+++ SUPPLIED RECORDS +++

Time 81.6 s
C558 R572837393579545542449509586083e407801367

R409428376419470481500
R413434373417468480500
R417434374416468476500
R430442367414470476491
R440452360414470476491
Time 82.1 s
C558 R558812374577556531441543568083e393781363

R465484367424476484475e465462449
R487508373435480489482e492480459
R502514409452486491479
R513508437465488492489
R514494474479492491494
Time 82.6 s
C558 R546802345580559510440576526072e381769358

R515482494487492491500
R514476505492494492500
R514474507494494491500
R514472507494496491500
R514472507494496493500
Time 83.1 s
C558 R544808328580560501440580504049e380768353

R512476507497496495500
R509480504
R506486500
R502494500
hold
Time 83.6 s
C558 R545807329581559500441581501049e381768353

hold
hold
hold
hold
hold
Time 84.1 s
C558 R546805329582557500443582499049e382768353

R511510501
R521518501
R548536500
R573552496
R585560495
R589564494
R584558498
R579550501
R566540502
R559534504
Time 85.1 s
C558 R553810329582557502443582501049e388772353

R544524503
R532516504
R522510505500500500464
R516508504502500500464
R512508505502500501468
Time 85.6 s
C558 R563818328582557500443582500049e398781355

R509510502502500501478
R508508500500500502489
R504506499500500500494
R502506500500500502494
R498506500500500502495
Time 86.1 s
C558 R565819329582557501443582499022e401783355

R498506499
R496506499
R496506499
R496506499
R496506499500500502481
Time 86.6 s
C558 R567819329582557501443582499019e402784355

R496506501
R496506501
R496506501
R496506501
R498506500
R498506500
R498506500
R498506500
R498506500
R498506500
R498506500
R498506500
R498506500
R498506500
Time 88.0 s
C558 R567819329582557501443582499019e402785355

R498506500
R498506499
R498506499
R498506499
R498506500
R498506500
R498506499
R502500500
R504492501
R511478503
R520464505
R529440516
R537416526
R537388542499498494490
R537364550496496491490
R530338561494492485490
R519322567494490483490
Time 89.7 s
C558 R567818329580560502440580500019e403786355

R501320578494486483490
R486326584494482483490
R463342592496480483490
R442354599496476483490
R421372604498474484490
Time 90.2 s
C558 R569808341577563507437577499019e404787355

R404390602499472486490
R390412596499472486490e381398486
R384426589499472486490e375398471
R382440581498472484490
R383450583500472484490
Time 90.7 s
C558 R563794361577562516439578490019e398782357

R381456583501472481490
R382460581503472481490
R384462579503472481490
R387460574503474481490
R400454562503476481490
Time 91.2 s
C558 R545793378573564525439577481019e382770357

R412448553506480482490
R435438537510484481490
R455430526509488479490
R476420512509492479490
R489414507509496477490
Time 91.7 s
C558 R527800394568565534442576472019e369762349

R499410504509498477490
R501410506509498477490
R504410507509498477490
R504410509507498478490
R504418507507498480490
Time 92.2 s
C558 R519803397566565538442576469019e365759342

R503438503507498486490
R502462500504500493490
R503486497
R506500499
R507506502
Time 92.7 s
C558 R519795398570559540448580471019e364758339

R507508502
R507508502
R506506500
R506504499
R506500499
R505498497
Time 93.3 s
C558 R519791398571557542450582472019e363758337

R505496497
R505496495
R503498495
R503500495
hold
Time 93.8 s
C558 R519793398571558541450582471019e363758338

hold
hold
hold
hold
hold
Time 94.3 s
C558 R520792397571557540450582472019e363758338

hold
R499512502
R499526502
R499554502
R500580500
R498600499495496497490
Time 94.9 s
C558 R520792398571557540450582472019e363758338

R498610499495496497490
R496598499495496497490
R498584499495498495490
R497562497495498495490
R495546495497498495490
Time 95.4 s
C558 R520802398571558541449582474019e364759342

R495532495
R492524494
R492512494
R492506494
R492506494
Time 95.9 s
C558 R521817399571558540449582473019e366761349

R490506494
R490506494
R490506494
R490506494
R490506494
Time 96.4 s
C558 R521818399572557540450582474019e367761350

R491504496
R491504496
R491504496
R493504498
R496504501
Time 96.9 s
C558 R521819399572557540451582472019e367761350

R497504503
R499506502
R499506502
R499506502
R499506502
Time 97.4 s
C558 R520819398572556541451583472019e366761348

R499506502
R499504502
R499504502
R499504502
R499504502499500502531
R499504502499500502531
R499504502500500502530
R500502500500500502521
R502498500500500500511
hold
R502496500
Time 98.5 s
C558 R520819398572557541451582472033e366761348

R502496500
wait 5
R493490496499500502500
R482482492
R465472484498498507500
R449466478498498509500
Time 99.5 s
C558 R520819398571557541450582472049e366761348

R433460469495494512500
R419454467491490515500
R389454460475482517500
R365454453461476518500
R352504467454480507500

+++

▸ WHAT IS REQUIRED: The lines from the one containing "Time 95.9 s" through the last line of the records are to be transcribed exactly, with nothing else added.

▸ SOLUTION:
Time 95.9 s
C558 R521817399571558540449582473019e366761349

R490506494
R490506494
R490506494
R490506494
R490506494
Time 96.4 s
C558 R521818399572557540450582474019e367761350

R491504496
R491504496
R491504496
R493504498
R496504501
Time 96.9 s
C558 R521819399572557540451582472019e367761350

R497504503
R499506502
R499506502
R499506502
R499506502
Time 97.4 s
C558 R520819398572556541451583472019e366761348

R499506502
R499504502
R499504502
R499504502
R499504502499500502531
R499504502499500502531
R499504502500500502530
R500502500500500502521
R502498500500500500511
hold
R502496500
Time 98.5 s
C558 R520819398572557541451582472033e366761348

R502496500
wait 5
R493490496499500502500
R482482492
R465472484498498507500
R449466478498498509500
Time 99.5 s
C558 R520819398571557541450582472049e366761348

R433460469495494512500
R419454467491490515500
R389454460475482517500
R365454453461476518500
R352504467454480507500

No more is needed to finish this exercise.